Serait-ce là une transposition de la métaphore du « péché originel » ?
Délimitation
Pour
poser un cadre temporel à l’étude anthropologique de la vie d’un être
humain, nous en fixons l’origine à l’instant de sa naissance.
Historiquement, cette origine coïncide avec celle définie par les
premiers « explorateurs des âmes », il y a plus de cinq mille ans : les astrologues de Mésopotamie, entre le Tigre et l’Euphrate (lien).
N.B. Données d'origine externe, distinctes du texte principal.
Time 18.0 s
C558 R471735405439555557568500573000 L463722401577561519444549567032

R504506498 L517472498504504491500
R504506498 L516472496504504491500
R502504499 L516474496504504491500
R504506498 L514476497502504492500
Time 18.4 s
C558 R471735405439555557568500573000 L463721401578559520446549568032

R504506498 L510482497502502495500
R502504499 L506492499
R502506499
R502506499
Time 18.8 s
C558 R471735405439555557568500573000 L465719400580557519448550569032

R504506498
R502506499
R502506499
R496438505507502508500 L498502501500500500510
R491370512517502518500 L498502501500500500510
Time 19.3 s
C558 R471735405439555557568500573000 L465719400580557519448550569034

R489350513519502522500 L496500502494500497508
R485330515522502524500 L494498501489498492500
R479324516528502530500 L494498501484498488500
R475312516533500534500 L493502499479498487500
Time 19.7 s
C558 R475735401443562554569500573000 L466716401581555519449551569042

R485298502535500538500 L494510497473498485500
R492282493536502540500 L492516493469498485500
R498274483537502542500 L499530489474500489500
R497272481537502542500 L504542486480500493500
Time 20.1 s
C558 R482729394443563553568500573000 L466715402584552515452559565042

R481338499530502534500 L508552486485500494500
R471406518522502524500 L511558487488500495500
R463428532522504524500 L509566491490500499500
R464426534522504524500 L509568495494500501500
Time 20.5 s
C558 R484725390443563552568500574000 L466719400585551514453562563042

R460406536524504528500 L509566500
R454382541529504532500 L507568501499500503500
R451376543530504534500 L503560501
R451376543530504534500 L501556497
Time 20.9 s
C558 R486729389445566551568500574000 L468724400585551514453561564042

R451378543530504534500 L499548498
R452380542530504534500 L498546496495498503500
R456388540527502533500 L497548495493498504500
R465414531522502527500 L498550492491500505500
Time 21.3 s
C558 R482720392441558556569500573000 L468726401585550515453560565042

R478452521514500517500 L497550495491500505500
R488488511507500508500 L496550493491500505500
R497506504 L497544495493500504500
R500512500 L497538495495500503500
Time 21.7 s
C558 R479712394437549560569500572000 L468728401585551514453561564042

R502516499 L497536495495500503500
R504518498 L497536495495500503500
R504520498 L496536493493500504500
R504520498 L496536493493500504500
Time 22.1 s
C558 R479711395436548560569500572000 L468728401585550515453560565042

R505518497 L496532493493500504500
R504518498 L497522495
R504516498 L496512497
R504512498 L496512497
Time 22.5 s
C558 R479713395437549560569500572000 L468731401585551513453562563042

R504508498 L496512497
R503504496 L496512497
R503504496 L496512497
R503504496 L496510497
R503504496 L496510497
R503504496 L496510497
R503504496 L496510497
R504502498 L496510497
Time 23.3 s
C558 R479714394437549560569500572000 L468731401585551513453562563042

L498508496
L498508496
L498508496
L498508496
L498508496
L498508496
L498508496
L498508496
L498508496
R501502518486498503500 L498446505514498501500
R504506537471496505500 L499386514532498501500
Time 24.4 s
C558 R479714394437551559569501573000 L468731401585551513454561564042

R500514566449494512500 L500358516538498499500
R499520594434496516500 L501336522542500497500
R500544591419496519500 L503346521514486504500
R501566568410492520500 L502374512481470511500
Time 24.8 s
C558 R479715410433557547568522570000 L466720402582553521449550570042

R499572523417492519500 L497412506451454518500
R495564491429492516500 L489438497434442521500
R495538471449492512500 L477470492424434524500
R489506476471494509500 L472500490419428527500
Ce qui pointe, entre parenthèses, la parité entre l’anthropologie
d’une vie personnelle et celle de l’humanité. Vous comprendrez plus
loin l’importance de cette parenthèse, lorsqu’il sera question des «
pressions environnementales » et de leurs origines. Certes, nous
n’ignorons pas que le patrimoine génétique s’organise depuis l’instant
de la rencontre entre le spermatozoïde et l’ovule. Mais laissons au
biologiste le soin d’apporter des réponses sur la genèse du corps, en
espérant qu’il reconnaisse au psychanalyste sa légitimité pour parler de
la genèse de l’âme… !
Origines
C’est
donc en sortant du ventre de votre mère que vous avez fait votre
entrée dans votre vie. Dès lors, vous avez reçu la pression de votre
environnement. Cette pression, vous l’avez reçu, assimilée, puis mimée
spontanément selon un rythme unique qui est le vôtre, en interaction
constante avec votre héritage génétique. En réalité, il serait plus
juste de parler de la pression de « vos » environnements. Déjà, la
présence de deux parents issus de deux familles distinctes implique la
réunion de deux cultures familiales. Dans le meilleur des cas,
l’assemblage des deux fusionne harmonieusement, ou bien l’une absorbe et
engloutit l’autre, sans conflits manifestes. Mais le plus souvent,
plus ou moins douloureusement, des conflits placent en rivalité – non
seulement le père et la mère, mais aussi – l’une et l’autre famille et
belle-famille. Votre première lecture du monde vous a donc conduit à
identifier au plus tôt ces environnements différents, parfois
contradictoires ou opposés, pour en assimiler les pressions, les
recevoir, et les mimer. De ces mimes initiaux naitront votre
personnalité, vos qualités, vos défauts, à l’origine de votre manière
particulière de vous intégrer dans le monde des humains.
Croissance
C’est
ainsi que, petit à petit, vous avez eu accès au langage. Sans doute
avez-vous très vite remarqué et intégré que le même mot – le même
signifiant – pouvait prendre un sens différent dans la bouche de papa et
celle de maman. Un même signifiant, et des signifiés différents. Sans
être spécialiste en linguistique, vous pouvez entrevoir la façon dont
votre propre langage s’est structuré, au fil du temps et de vos
expériences auditives. Plus tard, vous avez découvert aussi que la
différence des sonorités vocales cachait beaucoup d’autres différences…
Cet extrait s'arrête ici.